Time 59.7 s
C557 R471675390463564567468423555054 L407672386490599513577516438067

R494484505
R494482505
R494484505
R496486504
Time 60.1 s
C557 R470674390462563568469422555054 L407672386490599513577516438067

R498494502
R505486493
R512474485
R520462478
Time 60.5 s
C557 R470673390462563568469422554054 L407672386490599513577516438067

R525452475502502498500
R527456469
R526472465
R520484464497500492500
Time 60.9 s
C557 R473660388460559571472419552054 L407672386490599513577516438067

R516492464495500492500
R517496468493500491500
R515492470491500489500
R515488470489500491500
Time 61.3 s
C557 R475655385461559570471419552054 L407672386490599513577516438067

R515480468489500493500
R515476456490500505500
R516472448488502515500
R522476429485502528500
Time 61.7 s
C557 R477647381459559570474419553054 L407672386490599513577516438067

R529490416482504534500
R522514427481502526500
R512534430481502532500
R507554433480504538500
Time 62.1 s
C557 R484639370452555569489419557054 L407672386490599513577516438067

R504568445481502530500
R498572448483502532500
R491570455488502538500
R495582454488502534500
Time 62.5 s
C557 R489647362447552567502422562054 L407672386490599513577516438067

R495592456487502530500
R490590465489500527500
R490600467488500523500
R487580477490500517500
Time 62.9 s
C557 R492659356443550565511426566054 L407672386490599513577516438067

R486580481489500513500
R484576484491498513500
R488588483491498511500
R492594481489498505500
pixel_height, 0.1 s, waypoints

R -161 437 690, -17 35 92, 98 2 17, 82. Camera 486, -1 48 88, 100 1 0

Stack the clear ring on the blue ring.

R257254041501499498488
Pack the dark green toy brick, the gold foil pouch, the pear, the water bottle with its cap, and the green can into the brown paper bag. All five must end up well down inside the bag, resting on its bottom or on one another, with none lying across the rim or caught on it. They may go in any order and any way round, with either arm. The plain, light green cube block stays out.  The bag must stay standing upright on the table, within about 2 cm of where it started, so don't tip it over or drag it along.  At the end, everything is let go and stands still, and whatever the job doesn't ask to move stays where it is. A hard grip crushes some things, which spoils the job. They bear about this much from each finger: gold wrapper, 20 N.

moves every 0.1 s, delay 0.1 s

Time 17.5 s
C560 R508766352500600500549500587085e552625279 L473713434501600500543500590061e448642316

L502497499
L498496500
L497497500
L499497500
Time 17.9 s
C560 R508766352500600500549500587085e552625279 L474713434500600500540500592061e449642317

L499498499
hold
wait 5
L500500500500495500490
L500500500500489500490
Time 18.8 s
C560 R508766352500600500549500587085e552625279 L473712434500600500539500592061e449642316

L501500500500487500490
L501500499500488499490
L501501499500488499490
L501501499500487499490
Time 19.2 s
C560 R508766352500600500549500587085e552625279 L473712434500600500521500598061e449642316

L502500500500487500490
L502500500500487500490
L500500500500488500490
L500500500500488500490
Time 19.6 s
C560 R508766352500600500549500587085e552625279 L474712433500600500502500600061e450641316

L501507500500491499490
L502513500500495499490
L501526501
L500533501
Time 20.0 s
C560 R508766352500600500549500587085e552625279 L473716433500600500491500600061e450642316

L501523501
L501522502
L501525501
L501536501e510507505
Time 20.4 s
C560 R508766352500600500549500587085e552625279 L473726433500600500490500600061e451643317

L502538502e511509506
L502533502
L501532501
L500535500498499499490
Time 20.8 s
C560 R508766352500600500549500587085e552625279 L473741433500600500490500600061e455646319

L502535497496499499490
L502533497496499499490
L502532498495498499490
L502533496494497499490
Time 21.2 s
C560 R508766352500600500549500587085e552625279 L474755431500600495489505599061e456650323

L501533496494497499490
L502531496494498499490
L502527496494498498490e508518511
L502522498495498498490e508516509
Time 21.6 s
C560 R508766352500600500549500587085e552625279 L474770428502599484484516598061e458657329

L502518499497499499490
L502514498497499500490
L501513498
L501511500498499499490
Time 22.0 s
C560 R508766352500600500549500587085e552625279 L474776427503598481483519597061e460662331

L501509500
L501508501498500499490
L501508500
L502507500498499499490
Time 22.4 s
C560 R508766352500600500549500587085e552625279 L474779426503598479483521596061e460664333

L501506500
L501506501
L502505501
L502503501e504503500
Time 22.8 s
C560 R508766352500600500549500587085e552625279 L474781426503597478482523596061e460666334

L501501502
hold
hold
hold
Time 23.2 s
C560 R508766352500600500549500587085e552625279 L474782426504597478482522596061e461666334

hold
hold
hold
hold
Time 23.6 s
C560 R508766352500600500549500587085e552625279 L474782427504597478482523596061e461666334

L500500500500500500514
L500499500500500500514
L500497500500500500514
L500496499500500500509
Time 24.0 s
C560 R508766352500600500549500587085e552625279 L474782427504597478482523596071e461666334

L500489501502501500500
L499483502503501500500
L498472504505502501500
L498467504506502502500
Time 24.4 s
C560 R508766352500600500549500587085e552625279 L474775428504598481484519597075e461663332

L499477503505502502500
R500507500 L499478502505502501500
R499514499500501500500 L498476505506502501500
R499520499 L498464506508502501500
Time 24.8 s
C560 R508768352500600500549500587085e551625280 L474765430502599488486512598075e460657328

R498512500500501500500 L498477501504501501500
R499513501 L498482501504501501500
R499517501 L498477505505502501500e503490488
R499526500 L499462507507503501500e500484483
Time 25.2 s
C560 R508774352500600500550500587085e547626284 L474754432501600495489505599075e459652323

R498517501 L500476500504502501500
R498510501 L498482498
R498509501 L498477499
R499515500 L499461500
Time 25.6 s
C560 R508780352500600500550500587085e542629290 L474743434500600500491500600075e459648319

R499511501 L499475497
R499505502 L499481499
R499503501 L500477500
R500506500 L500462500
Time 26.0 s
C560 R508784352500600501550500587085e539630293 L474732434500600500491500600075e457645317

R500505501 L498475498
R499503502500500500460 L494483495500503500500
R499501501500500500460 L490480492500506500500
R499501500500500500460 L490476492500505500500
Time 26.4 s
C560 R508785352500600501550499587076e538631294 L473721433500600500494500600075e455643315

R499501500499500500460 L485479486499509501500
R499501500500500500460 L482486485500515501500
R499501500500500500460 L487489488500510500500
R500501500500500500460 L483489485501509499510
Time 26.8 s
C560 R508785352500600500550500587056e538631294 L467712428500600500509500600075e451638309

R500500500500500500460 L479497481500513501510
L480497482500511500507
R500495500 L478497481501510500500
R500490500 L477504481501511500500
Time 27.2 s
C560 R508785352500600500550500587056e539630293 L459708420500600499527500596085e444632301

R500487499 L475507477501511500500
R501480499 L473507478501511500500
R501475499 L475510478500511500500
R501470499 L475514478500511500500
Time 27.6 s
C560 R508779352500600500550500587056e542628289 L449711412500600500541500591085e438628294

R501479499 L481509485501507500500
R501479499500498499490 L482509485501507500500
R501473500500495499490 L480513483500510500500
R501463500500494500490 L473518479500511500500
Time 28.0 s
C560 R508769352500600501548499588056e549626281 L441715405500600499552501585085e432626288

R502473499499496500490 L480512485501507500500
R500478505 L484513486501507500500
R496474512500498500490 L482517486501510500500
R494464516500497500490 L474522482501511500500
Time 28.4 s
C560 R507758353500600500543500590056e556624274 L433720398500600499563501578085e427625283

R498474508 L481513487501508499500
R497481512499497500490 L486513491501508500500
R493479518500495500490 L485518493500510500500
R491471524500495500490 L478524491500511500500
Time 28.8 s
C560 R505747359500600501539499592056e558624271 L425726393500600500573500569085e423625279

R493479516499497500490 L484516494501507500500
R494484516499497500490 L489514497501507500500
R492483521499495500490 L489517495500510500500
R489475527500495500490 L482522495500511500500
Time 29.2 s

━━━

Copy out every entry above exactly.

Time 59.7 s
C557 R471675390463564567468423555054 L407672386490599513577516438067

R494484505
R494482505
R494484505
R496486504
Time 60.1 s
C557 R470674390462563568469422555054 L407672386490599513577516438067

R498494502
R505486493
R512474485
R520462478
Time 60.5 s
C557 R470673390462563568469422554054 L407672386490599513577516438067

R525452475502502498500
R527456469
R526472465
R520484464497500492500
Time 60.9 s
C557 R473660388460559571472419552054 L407672386490599513577516438067

R516492464495500492500
R517496468493500491500
R515492470491500489500
R515488470489500491500
Time 61.3 s
C557 R475655385461559570471419552054 L407672386490599513577516438067

R515480468489500493500
R515476456490500505500
R516472448488502515500
R522476429485502528500
Time 61.7 s
C557 R477647381459559570474419553054 L407672386490599513577516438067

R529490416482504534500
R522514427481502526500
R512534430481502532500
R507554433480504538500
Time 62.1 s
C557 R484639370452555569489419557054 L407672386490599513577516438067

R504568445481502530500
R498572448483502532500
R491570455488502538500
R495582454488502534500
Time 62.5 s
C557 R489647362447552567502422562054 L407672386490599513577516438067

R495592456487502530500
R490590465489500527500
R490600467488500523500
R487580477490500517500
Time 62.9 s
C557 R492659356443550565511426566054 L407672386490599513577516438067

R486580481489500513500
R484576484491498513500
R488588483491498511500
R492594481489498505500
pixel_height, 0.1 s, waypoints

R -161 437 690, -17 35 92, 98 2 17, 82. Camera 486, -1 48 88, 100 1 0

Stack the clear ring on the blue ring.

R257254041501499498488
Pack the dark green toy brick, the gold foil pouch, the pear, the water bottle with its cap, and the green can into the brown paper bag. All five must end up well down inside the bag, resting on its bottom or on one another, with none lying across the rim or caught on it. They may go in any order and any way round, with either arm. The plain, light green cube block stays out.  The bag must stay standing upright on the table, within about 2 cm of where it started, so don't tip it over or drag it along.  At the end, everything is let go and stands still, and whatever the job doesn't ask to move stays where it is. A hard grip crushes some things, which spoils the job. They bear about this much from each finger: gold wrapper, 20 N.

moves every 0.1 s, delay 0.1 s

Time 17.5 s
C560 R508766352500600500549500587085e552625279 L473713434501600500543500590061e448642316

L502497499
L498496500
L497497500
L499497500
Time 17.9 s
C560 R508766352500600500549500587085e552625279 L474713434500600500540500592061e449642317

L499498499
hold
wait 5
L500500500500495500490
L500500500500489500490
Time 18.8 s
C560 R508766352500600500549500587085e552625279 L473712434500600500539500592061e449642316

L501500500500487500490
L501500499500488499490
L501501499500488499490
L501501499500487499490
Time 19.2 s
C560 R508766352500600500549500587085e552625279 L473712434500600500521500598061e449642316

L502500500500487500490
L502500500500487500490
L500500500500488500490
L500500500500488500490
Time 19.6 s
C560 R508766352500600500549500587085e552625279 L474712433500600500502500600061e450641316

L501507500500491499490
L502513500500495499490
L501526501
L500533501
Time 20.0 s
C560 R508766352500600500549500587085e552625279 L473716433500600500491500600061e450642316

L501523501
L501522502
L501525501
L501536501e510507505
Time 20.4 s
C560 R508766352500600500549500587085e552625279 L473726433500600500490500600061e451643317

L502538502e511509506
L502533502
L501532501
L500535500498499499490
Time 20.8 s
C560 R508766352500600500549500587085e552625279 L473741433500600500490500600061e455646319

L502535497496499499490
L502533497496499499490
L502532498495498499490
L502533496494497499490
Time 21.2 s
C560 R508766352500600500549500587085e552625279 L474755431500600495489505599061e456650323

L501533496494497499490
L502531496494498499490
L502527496494498498490e508518511
L502522498495498498490e508516509
Time 21.6 s
C560 R508766352500600500549500587085e552625279 L474770428502599484484516598061e458657329

L502518499497499499490
L502514498497499500490
L501513498
L501511500498499499490
Time 22.0 s
C560 R508766352500600500549500587085e552625279 L474776427503598481483519597061e460662331

L501509500
L501508501498500499490
L501508500
L502507500498499499490
Time 22.4 s
C560 R508766352500600500549500587085e552625279 L474779426503598479483521596061e460664333

L501506500
L501506501
L502505501
L502503501e504503500
Time 22.8 s
C560 R508766352500600500549500587085e552625279 L474781426503597478482523596061e460666334

L501501502
hold
hold
hold
Time 23.2 s
C560 R508766352500600500549500587085e552625279 L474782426504597478482522596061e461666334

hold
hold
hold
hold
Time 23.6 s
C560 R508766352500600500549500587085e552625279 L474782427504597478482523596061e461666334

L500500500500500500514
L500499500500500500514
L500497500500500500514
L500496499500500500509
Time 24.0 s
C560 R508766352500600500549500587085e552625279 L474782427504597478482523596071e461666334

L500489501502501500500
L499483502503501500500
L498472504505502501500
L498467504506502502500
Time 24.4 s
C560 R508766352500600500549500587085e552625279 L474775428504598481484519597075e461663332

L499477503505502502500
R500507500 L499478502505502501500
R499514499500501500500 L498476505506502501500
R499520499 L498464506508502501500
Time 24.8 s
C560 R508768352500600500549500587085e551625280 L474765430502599488486512598075e460657328

R498512500500501500500 L498477501504501501500
R499513501 L498482501504501501500
R499517501 L498477505505502501500e503490488
R499526500 L499462507507503501500e500484483
Time 25.2 s
C560 R508774352500600500550500587085e547626284 L474754432501600495489505599075e459652323

R498517501 L500476500504502501500
R498510501 L498482498
R498509501 L498477499
R499515500 L499461500
Time 25.6 s
C560 R508780352500600500550500587085e542629290 L474743434500600500491500600075e459648319

R499511501 L499475497
R499505502 L499481499
R499503501 L500477500
R500506500 L500462500
Time 26.0 s
C560 R508784352500600501550500587085e539630293 L474732434500600500491500600075e457645317

R500505501 L498475498
R499503502500500500460 L494483495500503500500
R499501501500500500460 L490480492500506500500
R499501500500500500460 L490476492500505500500
Time 26.4 s
C560 R508785352500600501550499587076e538631294 L473721433500600500494500600075e455643315

R499501500499500500460 L485479486499509501500
R499501500500500500460 L482486485500515501500
R499501500500500500460 L487489488500510500500
R500501500500500500460 L483489485501509499510
Time 26.8 s
C560 R508785352500600500550500587056e538631294 L467712428500600500509500600075e451638309

R500500500500500500460 L479497481500513501510
L480497482500511500507
R500495500 L478497481501510500500
R500490500 L477504481501511500500
Time 27.2 s
C560 R508785352500600500550500587056e539630293 L459708420500600499527500596085e444632301

R500487499 L475507477501511500500
R501480499 L473507478501511500500
R501475499 L475510478500511500500
R501470499 L475514478500511500500
Time 27.6 s
C560 R508779352500600500550500587056e542628289 L449711412500600500541500591085e438628294

R501479499 L481509485501507500500
R501479499500498499490 L482509485501507500500
R501473500500495499490 L480513483500510500500
R501463500500494500490 L473518479500511500500
Time 28.0 s
C560 R508769352500600501548499588056e549626281 L441715405500600499552501585085e432626288

R502473499499496500490 L480512485501507500500
R500478505 L484513486501507500500
R496474512500498500490 L482517486501510500500
R494464516500497500490 L474522482501511500500
Time 28.4 s
C560 R507758353500600500543500590056e556624274 L433720398500600499563501578085e427625283

R498474508 L481513487501508499500
R497481512499497500490 L486513491501508500500
R493479518500495500490 L485518493500510500500
R491471524500495500490 L478524491500511500500
Time 28.8 s
C560 R505747359500600501539499592056e558624271 L425726393500600500573500569085e423625279

R493479516499497500490 L484516494501507500500
R494484516499497500490 L489514497501507500500
R492483521499495500490 L489517495500510500500
R489475527500495500490 L482522495500511500500
Time 29.2 s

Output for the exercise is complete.